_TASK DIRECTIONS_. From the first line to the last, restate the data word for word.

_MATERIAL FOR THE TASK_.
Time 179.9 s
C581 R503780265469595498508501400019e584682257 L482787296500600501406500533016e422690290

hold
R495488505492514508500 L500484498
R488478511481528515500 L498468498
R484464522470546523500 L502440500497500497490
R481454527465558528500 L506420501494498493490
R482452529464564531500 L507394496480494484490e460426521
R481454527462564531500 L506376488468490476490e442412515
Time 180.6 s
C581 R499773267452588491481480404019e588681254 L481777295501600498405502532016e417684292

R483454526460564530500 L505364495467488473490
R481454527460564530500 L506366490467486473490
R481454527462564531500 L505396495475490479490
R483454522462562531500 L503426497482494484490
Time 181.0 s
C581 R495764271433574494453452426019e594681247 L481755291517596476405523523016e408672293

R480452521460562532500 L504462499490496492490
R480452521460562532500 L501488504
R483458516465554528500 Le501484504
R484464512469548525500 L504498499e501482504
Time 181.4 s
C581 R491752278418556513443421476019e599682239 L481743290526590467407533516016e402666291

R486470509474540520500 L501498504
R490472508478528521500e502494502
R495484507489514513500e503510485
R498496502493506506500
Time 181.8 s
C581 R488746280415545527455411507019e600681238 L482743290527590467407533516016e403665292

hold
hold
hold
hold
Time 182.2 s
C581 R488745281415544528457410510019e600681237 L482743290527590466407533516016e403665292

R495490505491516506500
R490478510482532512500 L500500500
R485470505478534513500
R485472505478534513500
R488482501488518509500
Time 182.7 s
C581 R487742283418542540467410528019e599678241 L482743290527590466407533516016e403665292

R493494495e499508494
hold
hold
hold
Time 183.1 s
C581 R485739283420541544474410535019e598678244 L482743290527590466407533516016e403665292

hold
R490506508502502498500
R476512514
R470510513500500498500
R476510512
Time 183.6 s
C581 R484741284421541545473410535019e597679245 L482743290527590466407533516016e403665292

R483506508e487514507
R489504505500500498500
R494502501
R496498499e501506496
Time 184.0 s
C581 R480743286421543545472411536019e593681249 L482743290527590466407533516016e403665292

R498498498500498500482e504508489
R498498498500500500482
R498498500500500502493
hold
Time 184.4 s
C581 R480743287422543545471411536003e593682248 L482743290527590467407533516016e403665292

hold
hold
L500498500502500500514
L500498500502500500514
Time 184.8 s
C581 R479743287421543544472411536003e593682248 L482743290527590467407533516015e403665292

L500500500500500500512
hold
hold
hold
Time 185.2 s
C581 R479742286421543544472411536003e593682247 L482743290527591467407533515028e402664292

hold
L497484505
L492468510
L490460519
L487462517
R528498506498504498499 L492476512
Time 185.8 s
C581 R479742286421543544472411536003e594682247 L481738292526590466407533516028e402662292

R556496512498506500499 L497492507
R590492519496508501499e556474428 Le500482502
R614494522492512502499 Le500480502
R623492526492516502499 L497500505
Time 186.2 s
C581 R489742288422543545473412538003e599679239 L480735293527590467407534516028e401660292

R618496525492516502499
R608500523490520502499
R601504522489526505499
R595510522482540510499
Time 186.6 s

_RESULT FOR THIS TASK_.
Time 179.9 s
C581 R503780265469595498508501400019e584682257 L482787296500600501406500533016e422690290

hold
R495488505492514508500 L500484498
R488478511481528515500 L498468498
R484464522470546523500 L502440500497500497490
R481454527465558528500 L506420501494498493490
R482452529464564531500 L507394496480494484490e460426521
R481454527462564531500 L506376488468490476490e442412515
Time 180.6 s
C581 R499773267452588491481480404019e588681254 L481777295501600498405502532016e417684292

R483454526460564530500 L505364495467488473490
R481454527460564530500 L506366490467486473490
R481454527462564531500 L505396495475490479490
R483454522462562531500 L503426497482494484490
Time 181.0 s
C581 R495764271433574494453452426019e594681247 L481755291517596476405523523016e408672293

R480452521460562532500 L504462499490496492490
R480452521460562532500 L501488504
R483458516465554528500 Le501484504
R484464512469548525500 L504498499e501482504
Time 181.4 s
C581 R491752278418556513443421476019e599682239 L481743290526590467407533516016e402666291

R486470509474540520500 L501498504
R490472508478528521500e502494502
R495484507489514513500e503510485
R498496502493506506500
Time 181.8 s
C581 R488746280415545527455411507019e600681238 L482743290527590467407533516016e403665292

hold
hold
hold
hold
Time 182.2 s
C581 R488745281415544528457410510019e600681237 L482743290527590466407533516016e403665292

R495490505491516506500
R490478510482532512500 L500500500
R485470505478534513500
R485472505478534513500
R488482501488518509500
Time 182.7 s
C581 R487742283418542540467410528019e599678241 L482743290527590466407533516016e403665292

R493494495e499508494
hold
hold
hold
Time 183.1 s
C581 R485739283420541544474410535019e598678244 L482743290527590466407533516016e403665292

hold
R490506508502502498500
R476512514
R470510513500500498500
R476510512
Time 183.6 s
C581 R484741284421541545473410535019e597679245 L482743290527590466407533516016e403665292

R483506508e487514507
R489504505500500498500
R494502501
R496498499e501506496
Time 184.0 s
C581 R480743286421543545472411536019e593681249 L482743290527590466407533516016e403665292

R498498498500498500482e504508489
R498498498500500500482
R498498500500500502493
hold
Time 184.4 s
C581 R480743287422543545471411536003e593682248 L482743290527590467407533516016e403665292

hold
hold
L500498500502500500514
L500498500502500500514
Time 184.8 s
C581 R479743287421543544472411536003e593682248 L482743290527590467407533516015e403665292

L500500500500500500512
hold
hold
hold
Time 185.2 s
C581 R479742286421543544472411536003e593682247 L482743290527591467407533515028e402664292

hold
L497484505
L492468510
L490460519
L487462517
R528498506498504498499 L492476512
Time 185.8 s
C581 R479742286421543544472411536003e594682247 L481738292526590466407533516028e402662292

R556496512498506500499 L497492507
R590492519496508501499e556474428 Le500482502
R614494522492512502499 Le500480502
R623492526492516502499 L497500505
Time 186.2 s
C581 R489742288422543545473412538003e599679239 L480735293527590467407534516028e401660292

R618496525492516502499
R608500523490520502499
R601504522489526505499
R595510522482540510499
Time 186.6 s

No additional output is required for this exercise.